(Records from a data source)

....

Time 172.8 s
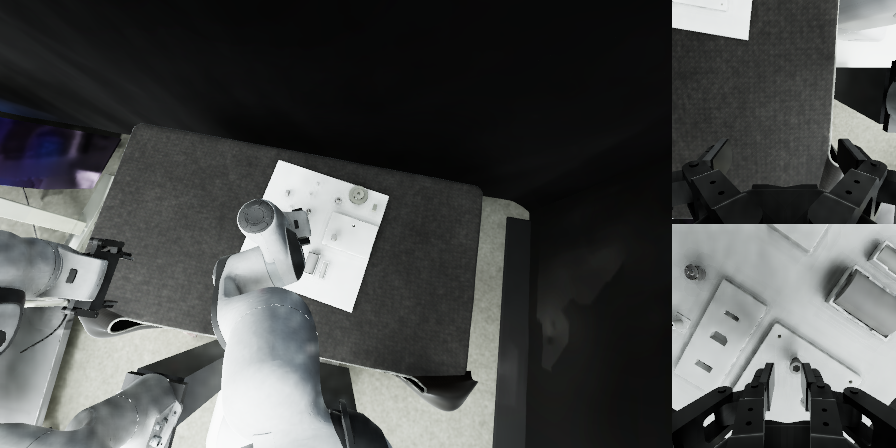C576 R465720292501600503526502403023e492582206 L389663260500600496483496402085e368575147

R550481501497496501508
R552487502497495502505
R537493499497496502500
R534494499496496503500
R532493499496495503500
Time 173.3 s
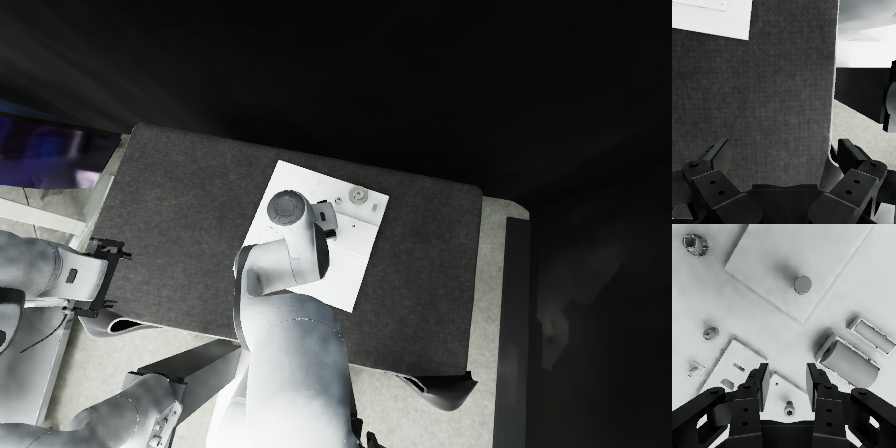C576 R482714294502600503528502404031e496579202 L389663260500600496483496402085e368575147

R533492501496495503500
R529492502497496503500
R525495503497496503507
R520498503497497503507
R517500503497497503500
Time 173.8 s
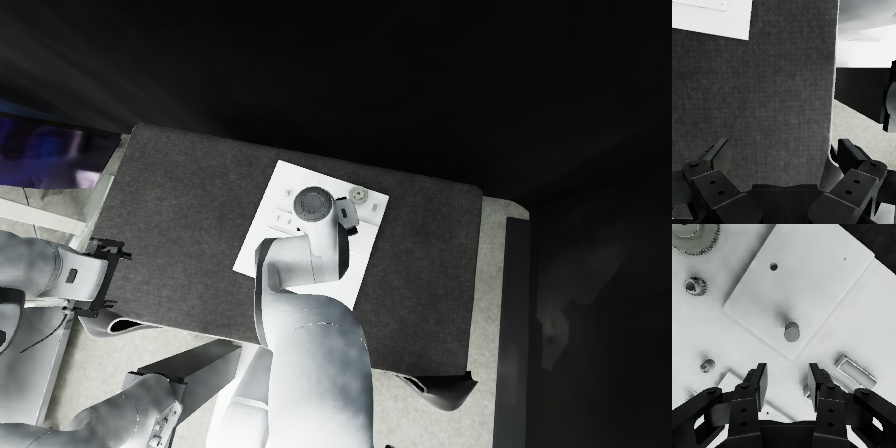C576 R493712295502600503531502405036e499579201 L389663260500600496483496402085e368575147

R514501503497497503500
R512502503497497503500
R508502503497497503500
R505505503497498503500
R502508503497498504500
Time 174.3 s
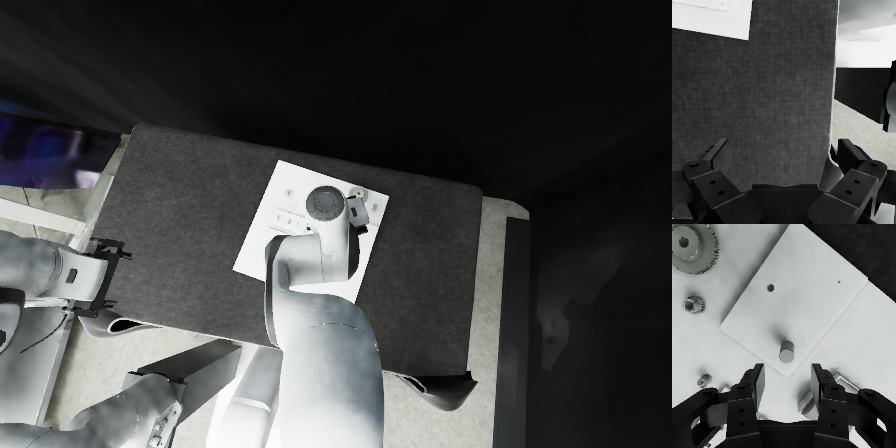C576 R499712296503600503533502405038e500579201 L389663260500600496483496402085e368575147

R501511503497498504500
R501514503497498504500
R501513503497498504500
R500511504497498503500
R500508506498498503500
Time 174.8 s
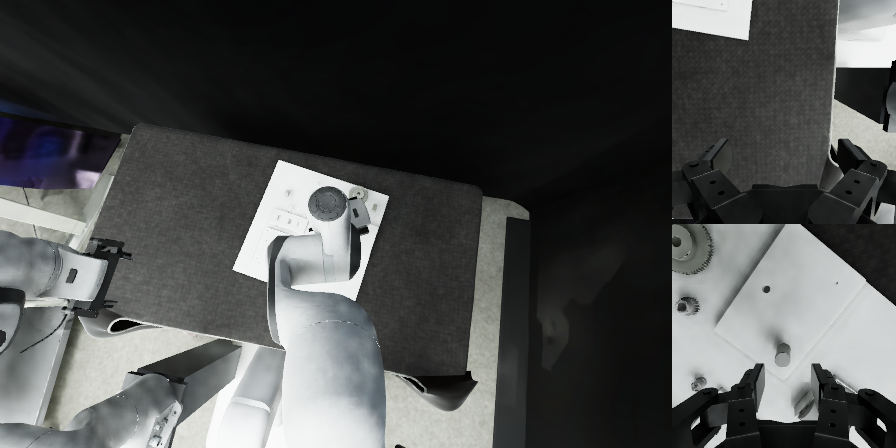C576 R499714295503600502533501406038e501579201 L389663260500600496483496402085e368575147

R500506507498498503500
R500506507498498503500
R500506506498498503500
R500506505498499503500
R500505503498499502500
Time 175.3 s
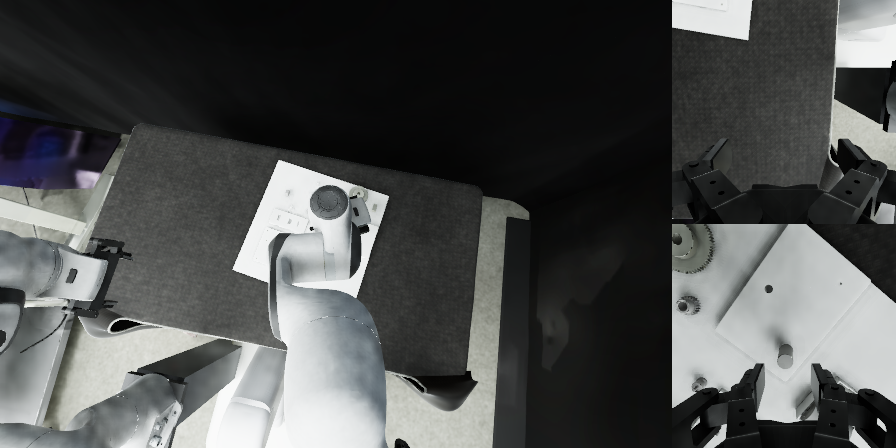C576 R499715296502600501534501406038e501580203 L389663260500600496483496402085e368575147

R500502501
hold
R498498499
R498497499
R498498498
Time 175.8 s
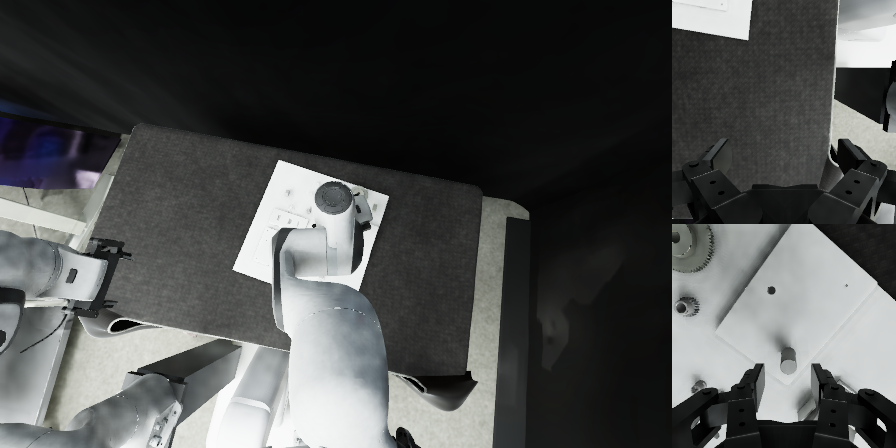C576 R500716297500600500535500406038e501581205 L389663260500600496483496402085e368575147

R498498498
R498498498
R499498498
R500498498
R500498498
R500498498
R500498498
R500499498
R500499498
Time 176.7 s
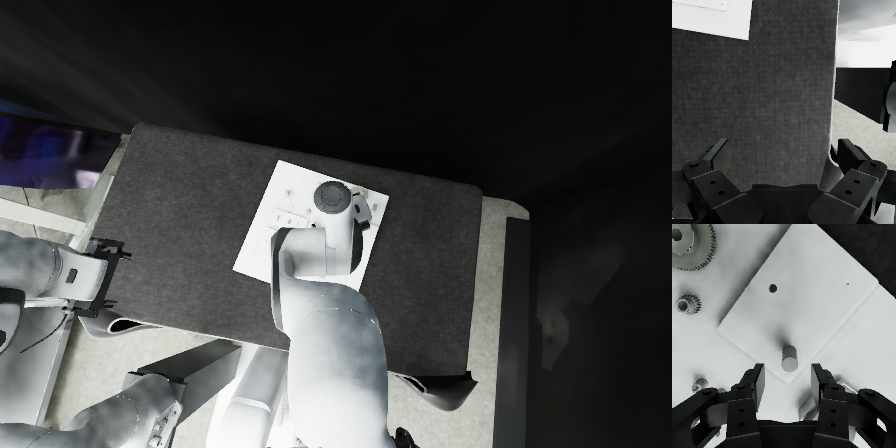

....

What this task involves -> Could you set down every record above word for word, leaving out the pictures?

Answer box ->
Time 172.8 s
C576 R465720292501600503526502403023e492582206 L389663260500600496483496402085e368575147

R550481501497496501508
R552487502497495502505
R537493499497496502500
R534494499496496503500
R532493499496495503500
Time 173.3 s
C576 R482714294502600503528502404031e496579202 L389663260500600496483496402085e368575147

R533492501496495503500
R529492502497496503500
R525495503497496503507
R520498503497497503507
R517500503497497503500
Time 173.8 s
C576 R493712295502600503531502405036e499579201 L389663260500600496483496402085e368575147

R514501503497497503500
R512502503497497503500
R508502503497497503500
R505505503497498503500
R502508503497498504500
Time 174.3 s
C576 R499712296503600503533502405038e500579201 L389663260500600496483496402085e368575147

R501511503497498504500
R501514503497498504500
R501513503497498504500
R500511504497498503500
R500508506498498503500
Time 174.8 s
C576 R499714295503600502533501406038e501579201 L389663260500600496483496402085e368575147

R500506507498498503500
R500506507498498503500
R500506506498498503500
R500506505498499503500
R500505503498499502500
Time 175.3 s
C576 R499715296502600501534501406038e501580203 L389663260500600496483496402085e368575147

R500502501
hold
R498498499
R498497499
R498498498
Time 175.8 s
C576 R500716297500600500535500406038e501581205 L389663260500600496483496402085e368575147

R498498498
R498498498
R499498498
R500498498
R500498498
R500498498
R500498498
R500499498
R500499498
Time 176.7 s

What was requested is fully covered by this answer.